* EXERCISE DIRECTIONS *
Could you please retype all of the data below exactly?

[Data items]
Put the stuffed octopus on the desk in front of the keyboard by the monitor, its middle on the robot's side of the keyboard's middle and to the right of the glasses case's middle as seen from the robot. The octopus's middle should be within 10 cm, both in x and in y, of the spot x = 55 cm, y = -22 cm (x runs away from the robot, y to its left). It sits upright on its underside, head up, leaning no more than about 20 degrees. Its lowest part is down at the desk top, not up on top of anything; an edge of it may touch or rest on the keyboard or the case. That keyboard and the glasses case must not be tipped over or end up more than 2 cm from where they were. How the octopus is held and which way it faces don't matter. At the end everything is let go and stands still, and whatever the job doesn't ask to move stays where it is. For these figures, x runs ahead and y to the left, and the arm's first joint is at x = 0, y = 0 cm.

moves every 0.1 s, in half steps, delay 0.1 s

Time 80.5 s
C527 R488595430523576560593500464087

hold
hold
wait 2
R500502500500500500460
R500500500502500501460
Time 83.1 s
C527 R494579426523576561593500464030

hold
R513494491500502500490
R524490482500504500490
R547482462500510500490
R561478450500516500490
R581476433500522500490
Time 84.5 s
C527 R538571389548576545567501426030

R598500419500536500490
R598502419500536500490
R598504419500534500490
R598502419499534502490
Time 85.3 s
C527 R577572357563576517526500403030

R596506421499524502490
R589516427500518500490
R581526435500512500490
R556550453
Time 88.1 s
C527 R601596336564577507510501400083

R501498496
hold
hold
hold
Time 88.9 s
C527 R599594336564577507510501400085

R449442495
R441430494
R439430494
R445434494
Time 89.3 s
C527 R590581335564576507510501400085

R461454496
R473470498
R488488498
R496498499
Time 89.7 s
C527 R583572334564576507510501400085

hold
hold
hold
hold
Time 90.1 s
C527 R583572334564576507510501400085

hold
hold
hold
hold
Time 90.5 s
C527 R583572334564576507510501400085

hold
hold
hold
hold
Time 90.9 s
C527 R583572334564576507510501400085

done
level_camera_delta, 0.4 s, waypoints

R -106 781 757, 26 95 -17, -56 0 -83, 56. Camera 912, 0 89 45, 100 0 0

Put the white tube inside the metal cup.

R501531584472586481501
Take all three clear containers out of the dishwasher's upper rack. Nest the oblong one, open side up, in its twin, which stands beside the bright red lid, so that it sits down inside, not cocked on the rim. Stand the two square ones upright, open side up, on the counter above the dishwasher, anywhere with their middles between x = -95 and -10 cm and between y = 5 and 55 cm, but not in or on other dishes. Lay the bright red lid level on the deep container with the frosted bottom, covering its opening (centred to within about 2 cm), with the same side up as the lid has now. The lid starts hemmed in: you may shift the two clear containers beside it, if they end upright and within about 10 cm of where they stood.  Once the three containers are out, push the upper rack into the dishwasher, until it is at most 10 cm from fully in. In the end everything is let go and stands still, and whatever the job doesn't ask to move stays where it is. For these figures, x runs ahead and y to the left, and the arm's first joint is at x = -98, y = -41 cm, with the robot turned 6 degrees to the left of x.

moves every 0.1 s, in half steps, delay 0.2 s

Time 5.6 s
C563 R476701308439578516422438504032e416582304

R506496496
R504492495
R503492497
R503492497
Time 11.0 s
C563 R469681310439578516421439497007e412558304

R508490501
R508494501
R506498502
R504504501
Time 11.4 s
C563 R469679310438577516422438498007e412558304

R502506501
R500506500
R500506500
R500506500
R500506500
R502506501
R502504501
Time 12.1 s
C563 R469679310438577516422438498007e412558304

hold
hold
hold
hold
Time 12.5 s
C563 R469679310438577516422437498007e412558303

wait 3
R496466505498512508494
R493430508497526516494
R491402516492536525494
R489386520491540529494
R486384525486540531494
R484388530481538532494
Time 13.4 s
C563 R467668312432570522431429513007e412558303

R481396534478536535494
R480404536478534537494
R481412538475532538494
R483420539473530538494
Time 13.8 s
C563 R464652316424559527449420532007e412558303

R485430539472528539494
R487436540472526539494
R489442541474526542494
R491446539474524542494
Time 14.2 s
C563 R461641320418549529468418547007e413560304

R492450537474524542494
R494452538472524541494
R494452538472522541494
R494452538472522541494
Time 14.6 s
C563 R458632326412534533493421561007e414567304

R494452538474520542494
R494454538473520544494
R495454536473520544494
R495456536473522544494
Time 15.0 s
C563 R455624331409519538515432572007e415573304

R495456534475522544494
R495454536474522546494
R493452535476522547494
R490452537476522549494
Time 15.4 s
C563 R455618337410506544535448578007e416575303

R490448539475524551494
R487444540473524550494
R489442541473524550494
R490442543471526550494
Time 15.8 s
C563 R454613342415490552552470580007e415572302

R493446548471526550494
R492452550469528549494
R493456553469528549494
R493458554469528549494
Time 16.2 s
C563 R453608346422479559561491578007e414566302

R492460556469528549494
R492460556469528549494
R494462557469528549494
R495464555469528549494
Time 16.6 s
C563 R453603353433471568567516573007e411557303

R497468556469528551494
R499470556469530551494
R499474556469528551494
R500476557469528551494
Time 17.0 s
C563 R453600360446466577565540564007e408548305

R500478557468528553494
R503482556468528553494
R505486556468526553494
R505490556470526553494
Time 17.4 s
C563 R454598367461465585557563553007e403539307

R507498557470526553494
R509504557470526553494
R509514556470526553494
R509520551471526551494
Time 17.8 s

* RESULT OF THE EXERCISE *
Put the stuffed octopus on the desk in front of the keyboard by the monitor, its middle on the robot's side of the keyboard's middle and to the right of the glasses case's middle as seen from the robot. The octopus's middle should be within 10 cm, both in x and in y, of the spot x = 55 cm, y = -22 cm (x runs away from the robot, y to its left). It sits upright on its underside, head up, leaning no more than about 20 degrees. Its lowest part is down at the desk top, not up on top of anything; an edge of it may touch or rest on the keyboard or the case. That keyboard and the glasses case must not be tipped over or end up more than 2 cm from where they were. How the octopus is held and which way it faces don't matter. At the end everything is let go and stands still, and whatever the job doesn't ask to move stays where it is. For these figures, x runs ahead and y to the left, and the arm's first joint is at x = 0, y = 0 cm.

moves every 0.1 s, in half steps, delay 0.1 s

Time 80.5 s
C527 R488595430523576560593500464087

hold
hold
wait 2
R500502500500500500460
R500500500502500501460
Time 83.1 s
C527 R494579426523576561593500464030

hold
R513494491500502500490
R524490482500504500490
R547482462500510500490
R561478450500516500490
R581476433500522500490
Time 84.5 s
C527 R538571389548576545567501426030

R598500419500536500490
R598502419500536500490
R598504419500534500490
R598502419499534502490
Time 85.3 s
C527 R577572357563576517526500403030

R596506421499524502490
R589516427500518500490
R581526435500512500490
R556550453
Time 88.1 s
C527 R601596336564577507510501400083

R501498496
hold
hold
hold
Time 88.9 s
C527 R599594336564577507510501400085

R449442495
R441430494
R439430494
R445434494
Time 89.3 s
C527 R590581335564576507510501400085

R461454496
R473470498
R488488498
R496498499
Time 89.7 s
C527 R583572334564576507510501400085

hold
hold
hold
hold
Time 90.1 s
C527 R583572334564576507510501400085

hold
hold
hold
hold
Time 90.5 s
C527 R583572334564576507510501400085

hold
hold
hold
hold
Time 90.9 s
C527 R583572334564576507510501400085

done
level_camera_delta, 0.4 s, waypoints

R -106 781 757, 26 95 -17, -56 0 -83, 56. Camera 912, 0 89 45, 100 0 0

Put the white tube inside the metal cup.

R501531584472586481501
Take all three clear containers out of the dishwasher's upper rack. Nest the oblong one, open side up, in its twin, which stands beside the bright red lid, so that it sits down inside, not cocked on the rim. Stand the two square ones upright, open side up, on the counter above the dishwasher, anywhere with their middles between x = -95 and -10 cm and between y = 5 and 55 cm, but not in or on other dishes. Lay the bright red lid level on the deep container with the frosted bottom, covering its opening (centred to within about 2 cm), with the same side up as the lid has now. The lid starts hemmed in: you may shift the two clear containers beside it, if they end upright and within about 10 cm of where they stood.  Once the three containers are out, push the upper rack into the dishwasher, until it is at most 10 cm from fully in. In the end everything is let go and stands still, and whatever the job doesn't ask to move stays where it is. For these figures, x runs ahead and y to the left, and the arm's first joint is at x = -98, y = -41 cm, with the robot turned 6 degrees to the left of x.

moves every 0.1 s, in half steps, delay 0.2 s

Time 5.6 s
C563 R476701308439578516422438504032e416582304

R506496496
R504492495
R503492497
R503492497
Time 11.0 s
C563 R469681310439578516421439497007e412558304

R508490501
R508494501
R506498502
R504504501
Time 11.4 s
C563 R469679310438577516422438498007e412558304

R502506501
R500506500
R500506500
R500506500
R500506500
R502506501
R502504501
Time 12.1 s
C563 R469679310438577516422438498007e412558304

hold
hold
hold
hold
Time 12.5 s
C563 R469679310438577516422437498007e412558303

wait 3
R496466505498512508494
R493430508497526516494
R491402516492536525494
R489386520491540529494
R486384525486540531494
R484388530481538532494
Time 13.4 s
C563 R467668312432570522431429513007e412558303

R481396534478536535494
R480404536478534537494
R481412538475532538494
R483420539473530538494
Time 13.8 s
C563 R464652316424559527449420532007e412558303

R485430539472528539494
R487436540472526539494
R489442541474526542494
R491446539474524542494
Time 14.2 s
C563 R461641320418549529468418547007e413560304

R492450537474524542494
R494452538472524541494
R494452538472522541494
R494452538472522541494
Time 14.6 s
C563 R458632326412534533493421561007e414567304

R494452538474520542494
R494454538473520544494
R495454536473520544494
R495456536473522544494
Time 15.0 s
C563 R455624331409519538515432572007e415573304

R495456534475522544494
R495454536474522546494
R493452535476522547494
R490452537476522549494
Time 15.4 s
C563 R455618337410506544535448578007e416575303

R490448539475524551494
R487444540473524550494
R489442541473524550494
R490442543471526550494
Time 15.8 s
C563 R454613342415490552552470580007e415572302

R493446548471526550494
R492452550469528549494
R493456553469528549494
R493458554469528549494
Time 16.2 s
C563 R453608346422479559561491578007e414566302

R492460556469528549494
R492460556469528549494
R494462557469528549494
R495464555469528549494
Time 16.6 s
C563 R453603353433471568567516573007e411557303

R497468556469528551494
R499470556469530551494
R499474556469528551494
R500476557469528551494
Time 17.0 s
C563 R453600360446466577565540564007e408548305

R500478557468528553494
R503482556468528553494
R505486556468526553494
R505490556470526553494
Time 17.4 s
C563 R454598367461465585557563553007e403539307

R507498557470526553494
R509504557470526553494
R509514556470526553494
R509520551471526551494
Time 17.8 s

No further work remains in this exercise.